Qu'est-ce que l'erreur du parieur ?

L'erreur du parieur est commise lorsqu'une personne suppose qu'une déviation par rapport à ce qui se passe habituellement ou à long terme sera corrigée à court terme. Cette erreur se présente comme suit : X apparait, mais en fait X n'est pas censé s'afficher en moyenne ou sur le long terme. Par conséquent, X finira par ne plus apparaitre.

Cette erreur est commise de deux façons courantes. Dans les deux cas, une personne suppose que certains résultats doivent apparaitre forcément, tout simplement parce que ce qui s'est passé auparavant est une entorse à ce qu'il espérait en moyenne ou sur le long terme.

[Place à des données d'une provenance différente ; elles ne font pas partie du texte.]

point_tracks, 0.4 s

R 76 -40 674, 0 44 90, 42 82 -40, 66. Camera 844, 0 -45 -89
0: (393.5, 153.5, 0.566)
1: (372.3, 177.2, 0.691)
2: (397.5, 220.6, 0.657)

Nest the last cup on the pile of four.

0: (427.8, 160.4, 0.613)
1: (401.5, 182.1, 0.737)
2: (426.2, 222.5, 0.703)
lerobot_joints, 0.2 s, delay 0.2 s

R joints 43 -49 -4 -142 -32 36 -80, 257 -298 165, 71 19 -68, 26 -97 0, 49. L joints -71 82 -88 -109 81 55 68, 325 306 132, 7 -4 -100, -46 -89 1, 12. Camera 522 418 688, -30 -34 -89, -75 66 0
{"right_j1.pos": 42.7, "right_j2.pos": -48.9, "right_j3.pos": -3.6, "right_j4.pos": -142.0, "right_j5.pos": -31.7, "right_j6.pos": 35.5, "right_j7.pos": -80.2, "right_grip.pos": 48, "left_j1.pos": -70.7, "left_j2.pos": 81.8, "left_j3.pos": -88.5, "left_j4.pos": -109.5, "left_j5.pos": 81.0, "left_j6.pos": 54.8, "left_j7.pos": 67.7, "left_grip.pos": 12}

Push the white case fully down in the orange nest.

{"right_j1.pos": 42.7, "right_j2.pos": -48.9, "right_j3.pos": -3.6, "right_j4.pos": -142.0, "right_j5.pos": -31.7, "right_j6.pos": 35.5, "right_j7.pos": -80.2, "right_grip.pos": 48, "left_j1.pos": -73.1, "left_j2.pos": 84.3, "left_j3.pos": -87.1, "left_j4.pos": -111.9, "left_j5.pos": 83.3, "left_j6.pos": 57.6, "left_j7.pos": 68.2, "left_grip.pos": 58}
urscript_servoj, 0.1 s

La première concerne les événements dont les probabilités de réalisation sont indépendantes les unes des autres. Par exemple, un lancer d'une pièce correcte (à deux côtés et non truquée) n'affecte pas le résultat du prochain lancer. Donc, chaque fois que la pièce est lancée, il y a (idéalement) une chance sur deux que le côté face apparaisse et le même pourcentage de chance que le côté pile s'affiche. Supposons qu'une personne lance une pièce 6 fois et obtient le côté face à chaque fois. S'il conclut que le prochain lancer sera pile parce qu'il trouve que cela devrait être le cas, alors il aura commis l'erreur du parieur. Il en est ainsi parce que les résultats des 6 lancers précédents n'ont aucune incidence sur le résultat du 7e. Il y a 50% de chance que ce soit le côté face qui s'affiche et également 50% pour que ce soit le côté pile qui apparaisse, comme c'est le cas pour tout autre lancer.

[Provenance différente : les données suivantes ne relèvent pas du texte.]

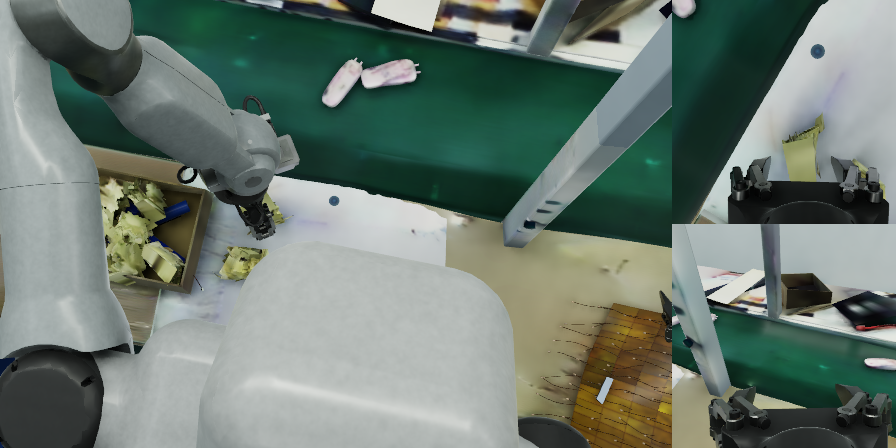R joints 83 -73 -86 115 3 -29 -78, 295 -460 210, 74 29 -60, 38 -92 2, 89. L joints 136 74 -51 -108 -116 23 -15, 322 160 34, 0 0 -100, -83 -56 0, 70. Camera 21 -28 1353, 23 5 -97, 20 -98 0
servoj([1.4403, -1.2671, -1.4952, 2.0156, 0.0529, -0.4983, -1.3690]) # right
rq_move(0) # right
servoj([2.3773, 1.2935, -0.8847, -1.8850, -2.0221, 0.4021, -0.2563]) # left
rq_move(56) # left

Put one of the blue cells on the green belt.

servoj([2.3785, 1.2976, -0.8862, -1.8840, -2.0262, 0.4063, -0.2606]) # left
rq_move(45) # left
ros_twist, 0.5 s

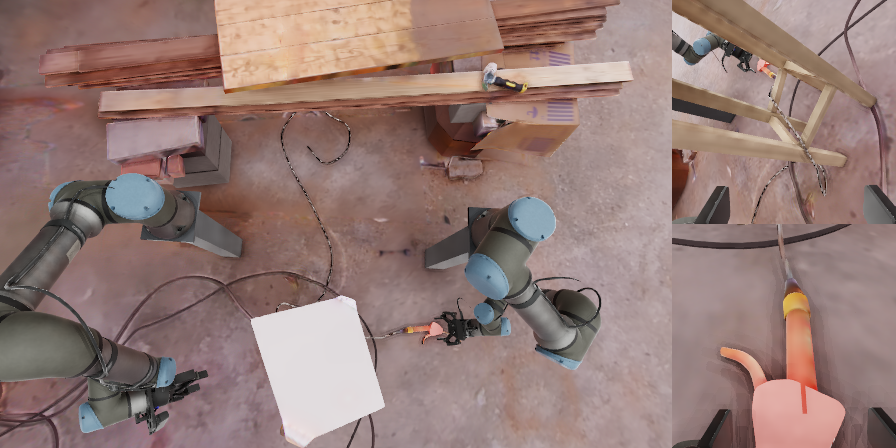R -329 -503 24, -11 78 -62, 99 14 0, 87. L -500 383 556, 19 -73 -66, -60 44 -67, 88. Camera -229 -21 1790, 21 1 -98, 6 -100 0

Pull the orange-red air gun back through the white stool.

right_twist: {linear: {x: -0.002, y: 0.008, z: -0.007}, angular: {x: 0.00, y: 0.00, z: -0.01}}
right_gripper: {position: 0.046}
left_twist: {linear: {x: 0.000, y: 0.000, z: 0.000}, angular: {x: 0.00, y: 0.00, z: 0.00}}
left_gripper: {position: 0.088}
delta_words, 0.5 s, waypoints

La seconde implique des cas dont les probabilités de réalisation ne sont pas indépendantes les unes des autres. Par exemple, supposons qu'un boxeur ait remporté 50% de ses combats au cours des deux dernières années. Présumons qu'après plusieurs combats, il ait remporté 50% de ses matchs cette année, qu'il ait perdu ses six derniers combats et qu'il en ait abandonné six. Si une personne croit qu'il gagnera ses six prochains combats parce qu'il a tenu compte de ses pertes et est « voué » à une victoire, alors elle aurait commis l'erreur du parieur. Après tout, cette personne n'aurait pas tenu compte du fait que les résultats d'un match peuvent influencer ceux du suivant. Par exemple, le boxeur aurait pu être blessé dans un match, ce qui réduirait ses chances de gagner ses six prochains combats.

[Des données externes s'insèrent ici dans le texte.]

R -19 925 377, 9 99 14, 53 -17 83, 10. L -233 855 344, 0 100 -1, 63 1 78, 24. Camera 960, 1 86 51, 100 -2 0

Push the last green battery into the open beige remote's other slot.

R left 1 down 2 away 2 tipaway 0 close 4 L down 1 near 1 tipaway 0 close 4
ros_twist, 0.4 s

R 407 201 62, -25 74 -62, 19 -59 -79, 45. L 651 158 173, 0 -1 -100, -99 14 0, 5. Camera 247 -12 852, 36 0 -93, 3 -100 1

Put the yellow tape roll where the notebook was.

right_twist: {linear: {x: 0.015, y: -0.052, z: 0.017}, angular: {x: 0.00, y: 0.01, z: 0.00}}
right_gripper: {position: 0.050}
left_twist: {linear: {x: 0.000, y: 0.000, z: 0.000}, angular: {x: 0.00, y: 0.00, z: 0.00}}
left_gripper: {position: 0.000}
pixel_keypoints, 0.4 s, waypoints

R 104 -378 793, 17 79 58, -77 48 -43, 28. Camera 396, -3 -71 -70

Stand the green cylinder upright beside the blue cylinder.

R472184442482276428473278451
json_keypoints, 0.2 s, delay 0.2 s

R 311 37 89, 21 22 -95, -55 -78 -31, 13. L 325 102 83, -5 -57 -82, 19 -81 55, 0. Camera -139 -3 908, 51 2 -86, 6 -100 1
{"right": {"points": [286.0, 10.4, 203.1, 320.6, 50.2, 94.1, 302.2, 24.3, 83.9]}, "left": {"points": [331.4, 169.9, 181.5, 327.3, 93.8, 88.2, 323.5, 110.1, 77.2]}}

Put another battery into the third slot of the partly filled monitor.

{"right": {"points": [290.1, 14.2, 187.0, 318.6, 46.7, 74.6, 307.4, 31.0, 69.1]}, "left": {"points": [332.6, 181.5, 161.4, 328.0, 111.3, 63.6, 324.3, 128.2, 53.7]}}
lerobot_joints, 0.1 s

Il convient de noter que toutes les prédictions à propos de ce qui est susceptible de se produire sont erronées. Si une personne a des preuves tangibles pour appuyer ses prédictions, alors ces dernières seront raisonnablement acceptées. Par exemple, si une personne lance une pièce normale et obtient neuf faces d'affilée, ce serait raisonnable de conclure qu'il n'obtiendra probablement plus une nouvelle série consécutive de neuf autres côtés face. Ce raisonnement ne serait pas fallacieux si sa conclusion est tirée d'une compréhension des lois de la probabilité. Dans ce cas, s'il a compris qu'il n'obtiendra plus une nouvelle série consécutive de neuf autres côtés face, parce que les chances qu'un tel évènement se produise sont plus faibles que celles d'obtenir moins, alors son raisonnement serait bon et sa conclusion serait donc justifiée. Par conséquent, déterminer si oui ou non l'erreur du parieur est commise nécessite souvent une certaine compréhension de base des lois de la probabilité.